Speaking of which, I’ve always thought that a fun puzzle in a modern adventure game would be getting a copy of Wing Commander 3 to run on a 386 without an extended memory manager. And you can’t beat the final boss until you install and configure DOOM, then successfully join a deathmatch game.

That’s cool. I may get ResidualVM if I want to play GF again, although as someone noted upthread, there’s a remastered version coming out soon! As for Grimmouse, unlike most people, I actually didn’t mind GF’s keyboard controls. They definitely didn’t bother me enough(if at all) to detract from the story, which was the point.

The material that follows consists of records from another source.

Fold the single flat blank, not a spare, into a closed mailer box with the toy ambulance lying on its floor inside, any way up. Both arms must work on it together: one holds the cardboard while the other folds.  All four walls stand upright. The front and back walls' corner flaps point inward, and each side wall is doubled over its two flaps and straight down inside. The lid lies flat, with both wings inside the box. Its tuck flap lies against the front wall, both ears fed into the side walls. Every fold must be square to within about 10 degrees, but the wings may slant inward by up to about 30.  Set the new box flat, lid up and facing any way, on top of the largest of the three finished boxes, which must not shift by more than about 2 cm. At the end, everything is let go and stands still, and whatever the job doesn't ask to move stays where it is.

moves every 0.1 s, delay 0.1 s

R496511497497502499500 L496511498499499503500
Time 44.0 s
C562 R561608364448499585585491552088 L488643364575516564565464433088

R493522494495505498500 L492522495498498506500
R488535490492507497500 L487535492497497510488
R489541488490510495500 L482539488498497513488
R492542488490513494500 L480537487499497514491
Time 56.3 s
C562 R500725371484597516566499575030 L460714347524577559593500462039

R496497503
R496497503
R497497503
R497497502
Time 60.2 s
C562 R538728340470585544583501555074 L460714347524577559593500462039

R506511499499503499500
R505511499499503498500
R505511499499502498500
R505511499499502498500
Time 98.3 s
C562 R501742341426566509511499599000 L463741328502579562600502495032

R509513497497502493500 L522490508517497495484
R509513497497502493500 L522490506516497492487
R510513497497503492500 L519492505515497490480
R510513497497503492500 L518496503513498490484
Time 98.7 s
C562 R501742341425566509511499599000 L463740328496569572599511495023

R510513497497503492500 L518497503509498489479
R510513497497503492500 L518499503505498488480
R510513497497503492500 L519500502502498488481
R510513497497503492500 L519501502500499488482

My parents didn’t have Windows 3.1 in their software library, naturally. I figured that was a possibility, but I didn’t want to delve into scummier portions of the Internet where an “Windows 3.1 installer” Google search might have led me on my parents factory fresh machine. VirtualBox+Ubuntu+Wine was most clean and legal way I figured it would work. I got all that running, but wasn’t able to optimize the setup it so it wasn’t dog-slow before I left town.

And alas, the statistic file for that the game kept was a .DAT file in their own home-grown binary format, unreadable except to their .exe.

I just bought myself my first Windows 8.1 desktop machine, so I’ll likely have some practice getting some old windows games working myself. Does Chip’s Challenge still run in Windows 8?

While there are good communities surrounding a lot of old games that don’t run on modern systems, I have to say I wish I could play some of the old TSR D&D Goldbox games. Seriously, would pay many monies to play Pool of Radiance again. It was crashy as hell in its day, though, so I can’t even imagine the difficulties now. I’ve heard of places having usable copies but can never seem to find them, and I have my original diskettes (albeit for Mac) somewhere so I wouldn’t feel guilty downloading the assets. Sigh.